Letztes Update:
20211201144008

Finanzielle Hilfe für Schausteller wird verlängert

14:34
01.12.2021
Das Wirtschaftsministerium unterstützt die von der Absage der Weihnachtsmärkte besonders belasteten Schausteller und Marktkaufleute weiter finanziell. Für sie und Unternehmen der Veranstaltungs- und Eventbranche, des Taxi- und Mietwagengewerbes sowie Dienstleister des Sports, der Unterhaltung und Erholung wurde die Antragsfrist für den Tilgungszuschuss II bis Ende März 2022 verlängert.

Ressortchefin Nicole Hoffmeister-Kraut (CDU) sagte am Mittwoch in Stuttgart: «Durch die neuen pandemiebedingten Einschränkungen im Veranstaltungs- und Freizeitbereich stehen viele Betriebe wieder mit dem Rücken zur Wand.» Hinzu kämen die fehlende Planungssicherheit sowie die im Hinblick auf den Neustart notwendigen Investitionen in Betriebsmittel.

Der Präsident des Baden-Württembergischen Industrie- und Handelskammertages (BWIHK), Wolfgang Grenke, sagte, ein Großteil entgangener Umsätze und damit Einkommensmöglichkeiten seien in den hart betroffenen Dienstleistungsbranchen nicht nachholbar. «Die weiterhin fehlenden Einnahmen führen in Verbindung mit den weiterlaufenden Grundkosten wie beispielsweise Tilgungsraten zur existenziellen Bedrohung vieler Betriebe.»

(dpa/lsw)

Boris Johnson weist Bericht über verbotene Lockdown-Partys zurück

13:25
01.12.2021
Der britische Premierminister Boris Johnson hat einen Bericht über verbotene Lockdown-Partys in seinem Amtsitz in der Downing Street zurückgewiesen. «Alle Richtlinien sind von [Downing Street] Nummer 10 befolgt worden», sagte Johnson am Mittwoch im Londoner Unterhaus auf die Frage nach einer angeblichen Weihnachtsfeier im Dezember 2020, bei der sich Dutzende Mitarbeiter vergnügt haben sollen, während sich das Land im strikten Lockdown befand.

Der «Mirror» berichtete neben der angeblich von Johnson geduldeten Weihnachtsfeier noch von einer weiteren Party in der Downing Street im November 2020, bei der Johnson zum Abschied eines Beraters selbst eine Rede gehalten haben soll.

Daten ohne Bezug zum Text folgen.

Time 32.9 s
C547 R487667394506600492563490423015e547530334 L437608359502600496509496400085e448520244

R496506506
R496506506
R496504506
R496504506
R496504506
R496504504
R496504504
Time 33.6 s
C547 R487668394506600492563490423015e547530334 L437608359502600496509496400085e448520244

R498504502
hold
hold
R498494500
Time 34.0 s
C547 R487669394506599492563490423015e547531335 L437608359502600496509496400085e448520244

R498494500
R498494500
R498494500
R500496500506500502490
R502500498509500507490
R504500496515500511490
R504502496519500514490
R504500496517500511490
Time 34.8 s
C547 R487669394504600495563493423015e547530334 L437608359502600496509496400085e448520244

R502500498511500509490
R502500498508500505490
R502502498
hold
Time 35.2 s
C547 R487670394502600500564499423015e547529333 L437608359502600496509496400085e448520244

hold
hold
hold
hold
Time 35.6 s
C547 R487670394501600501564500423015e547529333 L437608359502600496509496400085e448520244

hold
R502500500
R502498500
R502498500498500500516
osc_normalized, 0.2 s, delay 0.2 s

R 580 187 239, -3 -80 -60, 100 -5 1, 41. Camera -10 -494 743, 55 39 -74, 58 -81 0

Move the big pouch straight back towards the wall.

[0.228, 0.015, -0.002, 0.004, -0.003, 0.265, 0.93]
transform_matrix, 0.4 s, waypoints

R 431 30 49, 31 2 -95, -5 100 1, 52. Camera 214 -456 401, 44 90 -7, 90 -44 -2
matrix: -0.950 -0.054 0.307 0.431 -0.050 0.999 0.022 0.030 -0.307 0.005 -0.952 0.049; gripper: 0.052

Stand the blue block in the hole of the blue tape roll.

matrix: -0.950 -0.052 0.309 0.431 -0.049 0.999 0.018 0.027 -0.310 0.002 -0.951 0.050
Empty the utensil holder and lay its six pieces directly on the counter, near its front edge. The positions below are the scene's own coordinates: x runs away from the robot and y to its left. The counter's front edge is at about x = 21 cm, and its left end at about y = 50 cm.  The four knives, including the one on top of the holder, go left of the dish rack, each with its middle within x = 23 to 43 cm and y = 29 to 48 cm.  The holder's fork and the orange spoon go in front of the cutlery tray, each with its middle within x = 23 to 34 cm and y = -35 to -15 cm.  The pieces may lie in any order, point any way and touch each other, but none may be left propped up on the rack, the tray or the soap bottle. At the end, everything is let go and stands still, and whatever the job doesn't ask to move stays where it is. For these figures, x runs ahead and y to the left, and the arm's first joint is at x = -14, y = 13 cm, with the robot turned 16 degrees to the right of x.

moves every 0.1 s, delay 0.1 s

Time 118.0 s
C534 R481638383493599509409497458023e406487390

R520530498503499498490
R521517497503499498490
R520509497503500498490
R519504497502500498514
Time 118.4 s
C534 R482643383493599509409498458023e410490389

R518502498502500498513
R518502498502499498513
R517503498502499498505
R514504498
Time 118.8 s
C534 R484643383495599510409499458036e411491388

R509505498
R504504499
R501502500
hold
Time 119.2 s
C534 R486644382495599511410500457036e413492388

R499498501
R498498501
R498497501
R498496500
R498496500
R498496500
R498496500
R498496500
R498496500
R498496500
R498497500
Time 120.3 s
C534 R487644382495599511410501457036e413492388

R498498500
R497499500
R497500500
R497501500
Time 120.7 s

Bei beiden Feiern sollen 40 bis 50 Menschen dabei gewesen sein, was unter den damaligen Corona-Beschränkungen illegal gewesen wäre. Eine vom «Mirror» zitierte, nicht-genannte Insider-Quelle erzählte: «Es war ein Corona-Alptraum.»

Durch die gesamte Pandemie hinweg mussten sich die konservative Regierung von Boris Johnson und ihre Berater immer wieder den Vorwurf gefallen lassen, ihre eigens verhängten Regeln selbst nicht einzuhalten. So war Ex-Berater Dominic Cummings bei einer unerlaubten Fahrt durchs Land erwischt worden und Ex-Gesundheitsminister Matt Hancock verlor seinen Job, nachdem seine Lockdown-Affäre mit einer Mitarbeiterin aufgeflogen war. «Eine Regel für sie, eine andere Regel für alle anderen» ist zum geflügelten Ausdruck im Land geworden.